That was the ten thousand dollar question. And - what a surprise. 10G networking too.

(A 1G link provides a natural 120MB/sec throttle which at least greatly slows the buildup of the issue, maybe so it doesn't ever arise for many intermittent workloads, and also may be just slow enough to handle ongoing anyway, depending on the server hardware. It doesn't stand a chance with anything much faster, as the pipes refill so quickly. See other linked post for details if you just found this thread. Also be aware it will happen in local file transfers within the server too, not just networked. But those don't disconnect, so there's less to fall over).
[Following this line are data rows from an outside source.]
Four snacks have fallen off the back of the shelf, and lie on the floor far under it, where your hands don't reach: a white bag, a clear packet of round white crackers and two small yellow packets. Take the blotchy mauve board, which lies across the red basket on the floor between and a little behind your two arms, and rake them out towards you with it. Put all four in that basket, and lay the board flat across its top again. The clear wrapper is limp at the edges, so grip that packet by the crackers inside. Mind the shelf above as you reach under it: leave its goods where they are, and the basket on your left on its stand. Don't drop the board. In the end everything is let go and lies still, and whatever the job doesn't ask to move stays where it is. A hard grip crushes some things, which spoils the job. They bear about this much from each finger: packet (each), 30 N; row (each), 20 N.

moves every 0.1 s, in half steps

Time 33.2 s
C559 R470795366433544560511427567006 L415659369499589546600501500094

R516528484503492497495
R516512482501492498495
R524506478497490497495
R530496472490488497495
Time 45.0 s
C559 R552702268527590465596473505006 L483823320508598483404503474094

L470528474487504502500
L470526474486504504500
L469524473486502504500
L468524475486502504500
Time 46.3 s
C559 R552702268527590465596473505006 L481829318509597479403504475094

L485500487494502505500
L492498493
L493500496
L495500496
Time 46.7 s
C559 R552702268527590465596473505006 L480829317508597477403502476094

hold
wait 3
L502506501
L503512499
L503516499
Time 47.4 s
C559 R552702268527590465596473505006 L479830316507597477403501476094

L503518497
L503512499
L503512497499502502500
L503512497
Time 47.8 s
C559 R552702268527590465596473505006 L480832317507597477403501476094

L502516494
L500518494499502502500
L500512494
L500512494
As a taster of what's possible, after upgrading to special vdevs, I'm getting 300+ MB/sec across SMB, without issues, on 1 - 3 TB file writes, to my deduped pool, compared to stalling before. But the SSDs are pulling huge amounts of 4K mixed RW to do that, and the server still needs quite a lot of RAM (less so because there's less penalty to pulling metadata+dedup data off Optane, its as fast as the fastest L2ARC anyway, only battery backed RAM is faster).... so it will all depend on your individual hardware and uses.

I'm using Optane for it, but it's expensive. At minimum, even good enthusiast SSDs (Samsung Pro NVMe) should stand a very good chance of handling it enough to make it manageable. Pro because you need a good controller and rock solid SSD for this demand, and you dont want your special vdev slowed down too badly when its internal cache is full and it falls back to the native speed of the controller+NVRAM. NVMe because I don't know what you'll get, but I get 4k random reads at 250k IOPS for long enough to point a camera at it and the best SATA tops out around 100k. As of 2020 if you aren't sure, then get Samsung (not older PM and NEVER QVO) or Intel, even 2nd hand, nothing else. Just remember special vdevs need to be redundant, too, their data is fundamental to the pool being usable. And whatever the webUI says and whatever the rest of your pool is, make them mirrored *never* raidz. Override the webUI if needed to do it.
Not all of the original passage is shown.